Lebanon’s “The Daily Star” writes …

South Lebanon center struggles to keep up with demand for prosthetic limbs
By Rym Ghazal Daily Star staff

Wednesday, March 28, 2007

SARAFAND: Seven months have passed since UN Security Council Resolution 1701 ended the summer 2006 war with Israel, but for some Southerners the war will never end as they struggle to live without an arm, a leg, or even a jaw. “Just going to the washroom is a real chore,” said Mohammad Nahle, 32, as he exposed a prosthetic leg and a thin smile.
“It isn’t very attractive, is it?” he joked.
Nahle lost his leg on August 12, two days before the 34-day conflict came to a close.

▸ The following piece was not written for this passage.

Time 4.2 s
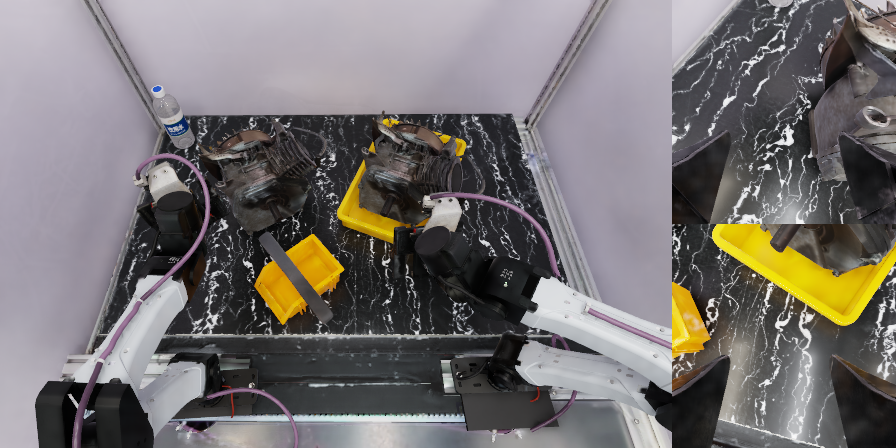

He was out on a rescue operation with the Lebanese Civil Defense in Nabatiyeh when he stepped on a cluster bomb – one of millions spread by Israel warplanes, artillery and rockets in the last days of the war.
UN officials have said that as many as 4 million cluster bombs were dropped over South Lebanon during the conflict. Cluster munitions spread bomblets over a wide area. Many of the bomblets do not explode on impact, but can do so later at the slightest touch, making them similar to anti-personnel land mines.

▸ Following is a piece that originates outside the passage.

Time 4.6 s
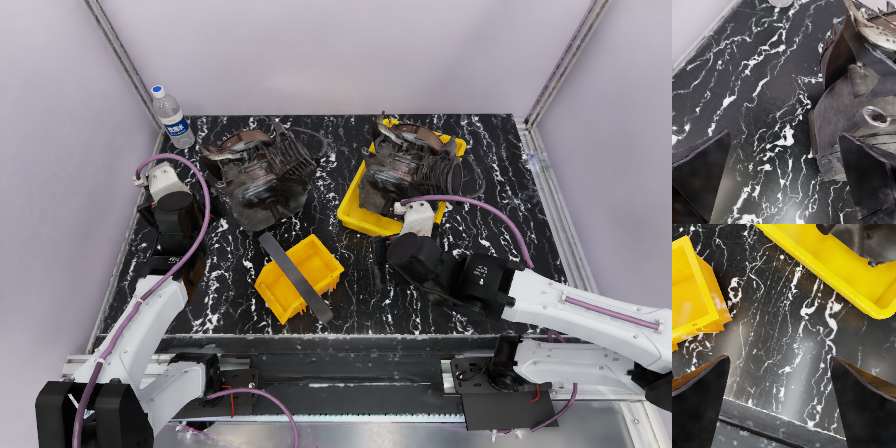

“I went there to save someone and I was the one who ended up being rescued,” said Nahle, who has tried to remain upbeat about his fate.

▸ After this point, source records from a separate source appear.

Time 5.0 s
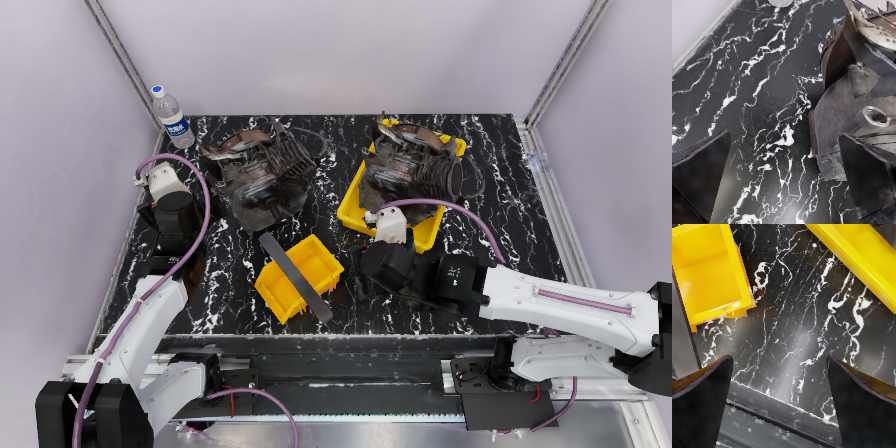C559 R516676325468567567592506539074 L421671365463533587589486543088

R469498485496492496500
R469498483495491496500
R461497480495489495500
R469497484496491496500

Sadly, his tragic story is not unique. Up to 200 of the thousands of Lebanese wounded during the war lost a limb or two to the conflict, if not immediately then over time due to inadequate treatment or supervision.
“There is no magic wand to fix what the war left behind,” said Maha Shuman Gebai, director of the Nabih Berri Rehabilitation Compound in Sarafand. The center is a key member of the Lebanese Welfare Association for the Handicapped.
Operating under the motto “Turning disability into ability,” the center is one of the only comprehensive facilities in South Lebanon dealing with amputees and other severely disabled persons.